What if I told you there was a way to have a 10kg/s boiler that doesn't even need to run a single aquatuner more than about 50% of the time? You probably wouldn't believe it, right? I mean, that'd require you to preheat water to over 108C...

I give you The Supercharger.

Test Bed Supercharger.sav

[Sevio]

Does this work off your previous discovery of having a pump create steam from nothing?

[Saturnus]

24 minutes ago, Sevio said:

Does this work off your previous discovery of having a pump create steam from nothing?

This is not an exploit. And not based on a random bug. It's just very clever engineering. What I really discovered here is a sweet spot where the tepidizer stay on 100% of the time because it's got just the right temperature water at just the right pressure rushing past it to keep it from turning off. And trust me, it took me hours to test all the possible variables.

What is happening here is, as you can see if you try to run it, carefully matching the pressure at the left end of the tepidizer to be between 380kg and 400kg per tile while pumping it away at the other end. Liquid, gas and wire bridges are plastered all over to try and keep the water in the left most tile of tepidizer below the 95C cut-off point. Again the airlock is what helps the most at regulating the temperature. In the 10kg/s distiller I can get it to output up to 113.1C  (briefly, 112.2C stable) when the input water is 46C. However, if the input water goes up to 48C the output temperature drops to 103C, and at 50C it's a measly 98C. Going below 40C feed drop the output temperature by about 2C for every 1C lower the input is until it reaches about 98C at which point it continues to drop on a 1C to 1C basis as you'd expect.

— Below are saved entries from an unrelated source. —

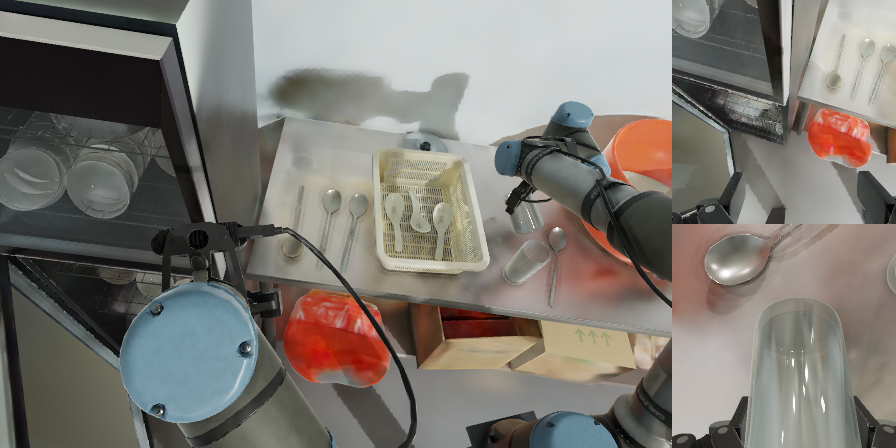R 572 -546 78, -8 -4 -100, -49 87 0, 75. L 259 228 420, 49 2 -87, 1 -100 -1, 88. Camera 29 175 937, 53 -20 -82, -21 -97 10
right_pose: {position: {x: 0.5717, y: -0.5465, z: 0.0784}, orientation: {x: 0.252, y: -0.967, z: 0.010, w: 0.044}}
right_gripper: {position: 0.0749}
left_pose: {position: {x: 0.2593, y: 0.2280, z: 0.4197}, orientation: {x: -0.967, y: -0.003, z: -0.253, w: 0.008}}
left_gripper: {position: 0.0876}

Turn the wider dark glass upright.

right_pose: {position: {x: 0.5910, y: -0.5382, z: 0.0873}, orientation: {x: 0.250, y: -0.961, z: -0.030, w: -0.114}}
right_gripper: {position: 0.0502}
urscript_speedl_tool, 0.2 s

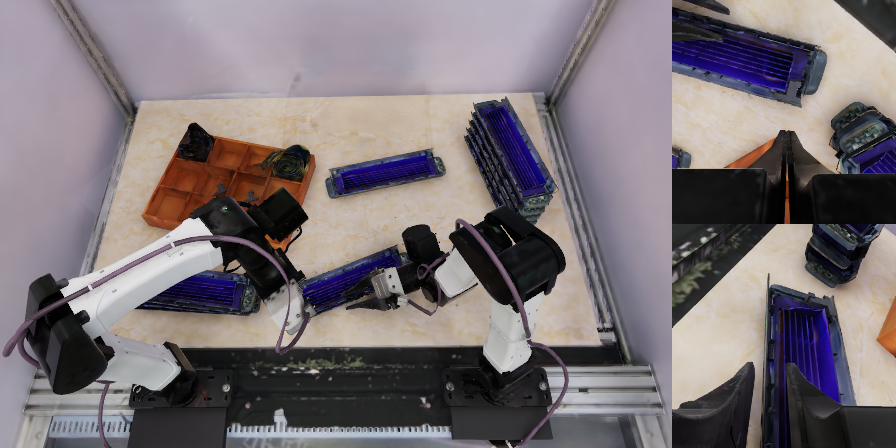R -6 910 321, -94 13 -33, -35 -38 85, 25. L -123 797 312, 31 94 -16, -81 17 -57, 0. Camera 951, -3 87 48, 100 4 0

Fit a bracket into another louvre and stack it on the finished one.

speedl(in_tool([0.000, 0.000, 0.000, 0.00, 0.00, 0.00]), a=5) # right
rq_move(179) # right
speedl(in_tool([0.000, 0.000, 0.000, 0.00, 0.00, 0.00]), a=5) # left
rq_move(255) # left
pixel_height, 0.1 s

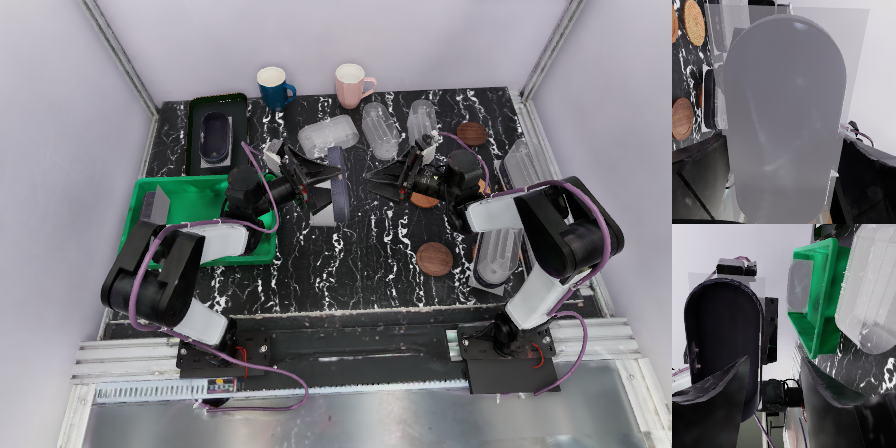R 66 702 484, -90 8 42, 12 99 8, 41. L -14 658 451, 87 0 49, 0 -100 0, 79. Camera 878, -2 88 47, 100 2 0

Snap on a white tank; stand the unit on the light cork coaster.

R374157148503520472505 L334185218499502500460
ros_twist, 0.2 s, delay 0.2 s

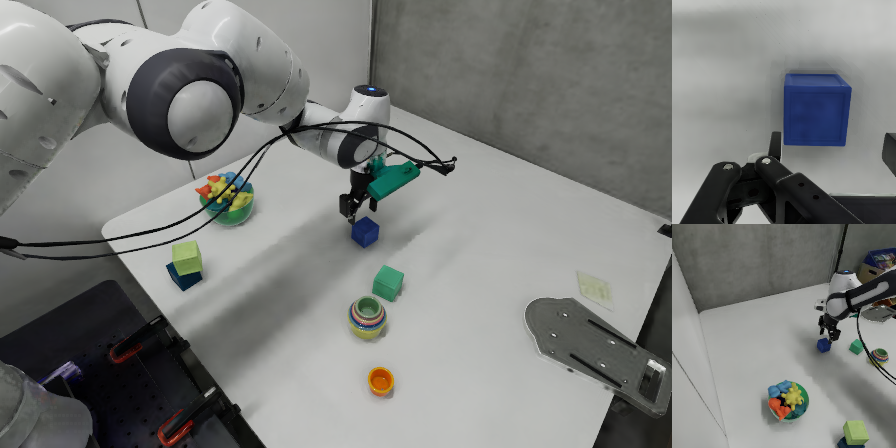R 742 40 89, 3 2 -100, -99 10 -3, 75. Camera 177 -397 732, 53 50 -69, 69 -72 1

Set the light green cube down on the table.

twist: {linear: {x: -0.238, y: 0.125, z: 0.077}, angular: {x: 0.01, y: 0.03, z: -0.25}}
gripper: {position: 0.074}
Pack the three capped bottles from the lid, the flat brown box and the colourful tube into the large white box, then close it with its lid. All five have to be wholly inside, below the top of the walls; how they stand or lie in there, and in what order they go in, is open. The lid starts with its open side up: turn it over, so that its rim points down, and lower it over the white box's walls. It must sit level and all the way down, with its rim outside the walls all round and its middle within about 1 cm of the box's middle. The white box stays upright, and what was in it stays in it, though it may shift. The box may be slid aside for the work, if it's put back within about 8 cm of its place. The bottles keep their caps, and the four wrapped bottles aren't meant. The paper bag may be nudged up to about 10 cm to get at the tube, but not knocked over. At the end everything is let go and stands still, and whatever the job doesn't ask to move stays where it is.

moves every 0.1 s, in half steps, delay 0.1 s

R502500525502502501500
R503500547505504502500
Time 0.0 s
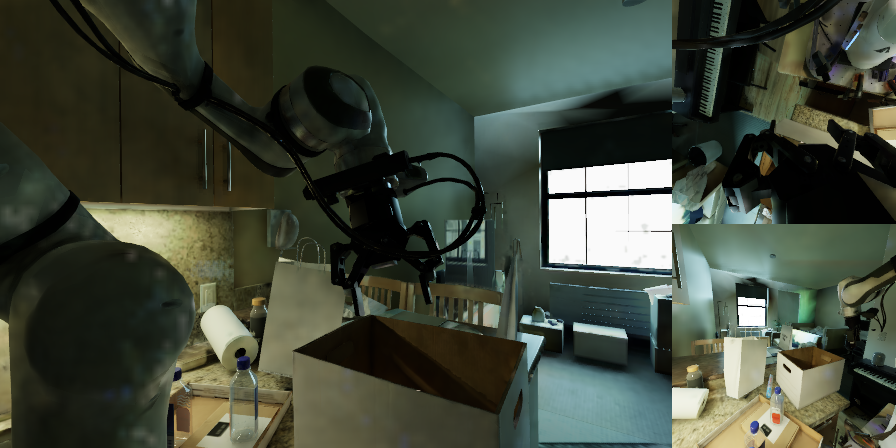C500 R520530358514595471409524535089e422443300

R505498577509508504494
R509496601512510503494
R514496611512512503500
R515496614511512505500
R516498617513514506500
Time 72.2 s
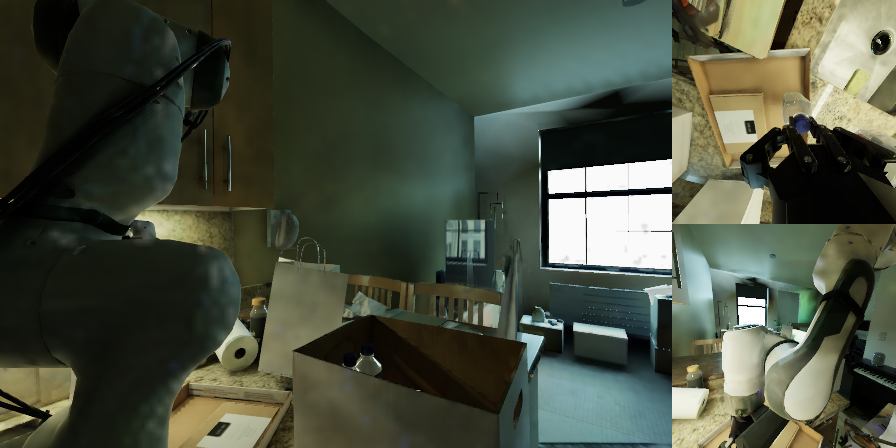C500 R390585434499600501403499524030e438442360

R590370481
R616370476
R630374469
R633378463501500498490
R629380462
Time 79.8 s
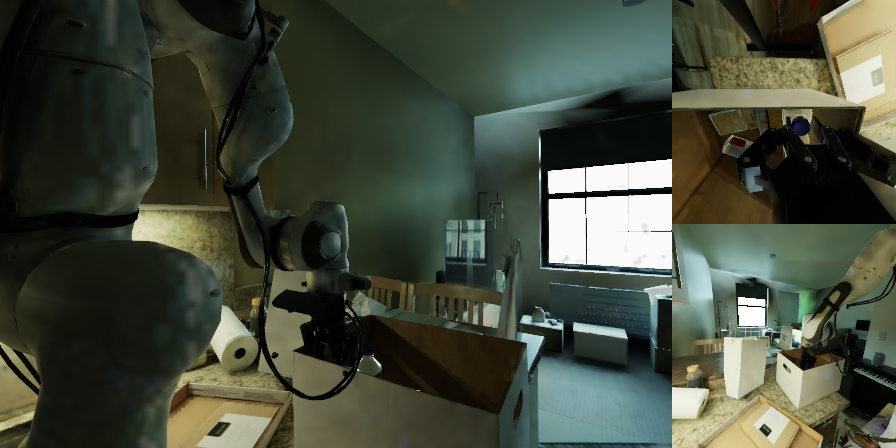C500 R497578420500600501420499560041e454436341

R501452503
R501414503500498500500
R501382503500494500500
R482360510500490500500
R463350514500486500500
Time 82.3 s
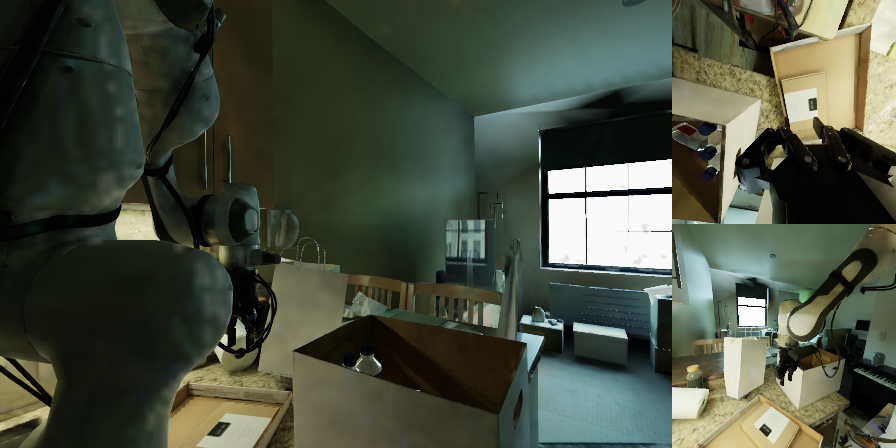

I actually don't know if the pumps creating steam from nothing works in the OI. Anyone tested it?

[Sevio]

When you first posted that design I did load up your save to check it out and I noticed the result would be far worse than the one demonstrated if I started tweaking the values like water level and pump speed with a valve, so well done on finding this local maximum. Since this is very sensitive to input water temperature and most polluted water generating structures output at 40 C, condensing the steam that you'd create after boiling sounds like a bit of a challenge though...

[Saturnus]

26 minutes ago, Sevio said:

When you first posted that design I did load up your save to check it out and I noticed the result would be far worse than the one demonstrated if I started tweaking the values like water level and pump speed with a valve, so well done on finding this local maximum. Since this is very sensitive to input water temperature and most polluted water generating structures output at 40 C, condensing the steam that you'd create after boiling sounds like a bit of a challenge though...

Yeah. The updated 10kgs distiller I posted in it's own thread solves most of this by aquatuner work rate being directly depended on the input water temperature and the heat exchanger/inter-cooler being purposely less efficient/smaller. That means the heat exchanger on it's own will heat up input water too much but the cooling from the aquatuner loop keeps it's in balance. That gives you a fairly large input water temperature range but it optimised for about 30C. This is chosen due to the main sources are probably shower and lavatories which will output at their building temperature, and that should be under 30C to be comfortable. Add in some water at 40C machines and it should be about 30C. However. Tweaking the heat exchanger/inter-cooler to be more or less effective to suit you particular build should really be straight forward.

EDIT: Oh, and try changing statues/canvas' for tombstones. 800kg of 2 granite goodness. The most massive building in the game.
 

 

[np5jx61]

不要在游戏中套用现实世界的知识。这个游戏散热是以水循环的方式，滴水过程中损失热量是因为这个水循环散热的代码造成的

[Le0n1des]

Getting back to the topic... So is using tombstones better for heat transfer, due to the ability to pack more mass in the same space or statues, due to temperature equalization of 3 tiles?

[Saturnus]

24 minutes ago, Le0n1des said:

Getting back to the topic... So is using tombstones better for heat transfer, due to the ability to pack more mass in the same space or statues, due to temperature equalization of 3 tiles?

Tombstones are only 2 tiles high so they can't substitute statues in all cases but in the cases it can, it's 3 times better than statues.